04-27-2023, 02:40 AM
0:54 "a giant black magnetic rock" reminds me of the monolith vision I used to have...
(04-11-2023, 12:50 AM)Chatwoman Wrote: And in my mind's eye, I would see this massive black monolith just rise up out of the ocean, way far out in the distance.
https://www.sectual.com/thread-18826-pos...#pid164832
2:35 the Admiral Byrd story is totally suspicious...
Quote:Byrd was an active Freemason. He was raised (became a Master Mason) in Federal Lodge No. 1, Washington, DC, on March 19, 1921 . . . If Byrd and Bennett did not reach the North Pole, then the first flight over the pole occurred a few days later, on May 12, 1926, with the flight of the airship Norge that flew from Spitsbergen (Svalbard) to Alaska nonstop
https://en.wikipedia.org/wiki/Richard_E._Byrd
The photos from his expeditions look ridiculously fake...
https://upload.wikimedia.org/wikipedia/c..._Byrds.jpg
https://i.imgur.com/YbIxov3.png
Quote:The three previous claims to have arrived at the North Pole—by Frederick Cook in 1908, Robert Peary in 1909, and Richard E. Byrd in 1926 (just a few days before the Norge)—are all disputed as being either of dubious accuracy or outright fraud.
https://en.wikipedia.org/wiki/Norge_(airship)
11:50 wow, that star fort is pretty much totally sunken.

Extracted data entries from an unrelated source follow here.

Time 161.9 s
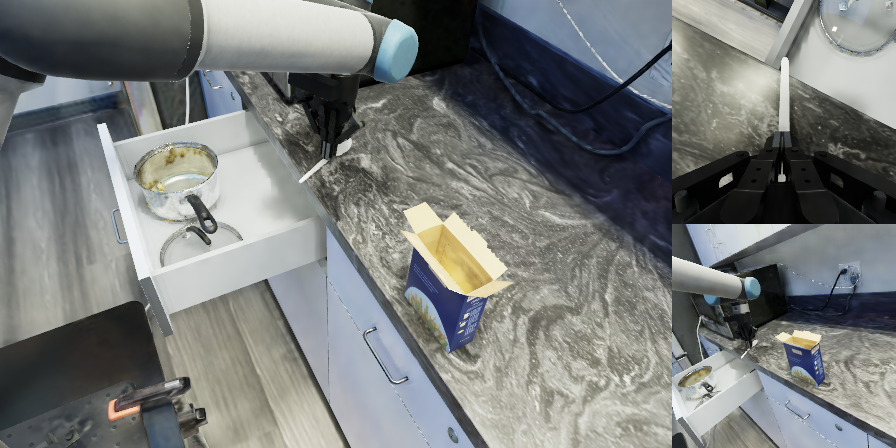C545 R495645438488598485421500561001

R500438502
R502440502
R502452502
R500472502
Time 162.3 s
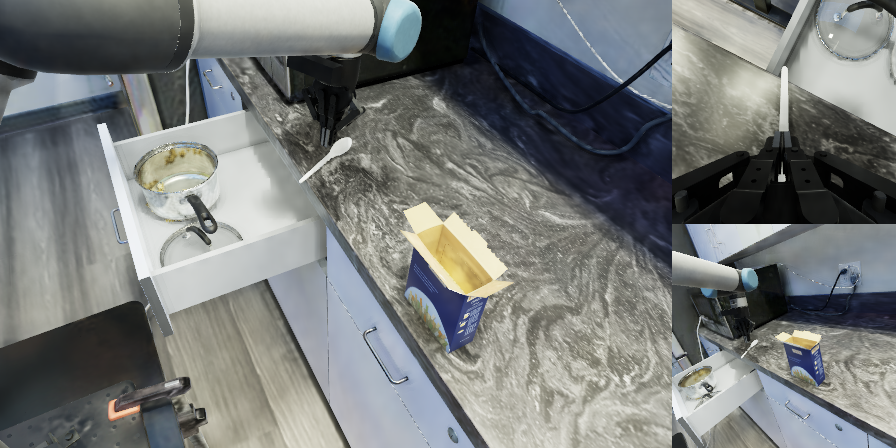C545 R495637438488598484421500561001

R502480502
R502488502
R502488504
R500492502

Quote:Star-shaped forts were a common design used in Europe beginning in the 1500s . . . Armed with picks and shovels, the new recruits to the Union Army worked day and night, 24 hours a day to build the new fort. By the following spring, the massive job was basically done. The fort covered about 33 acres. The troops had even dug a tunnel from the fort to the nearby Wolf Creek to ensure a water supply in case of a seige.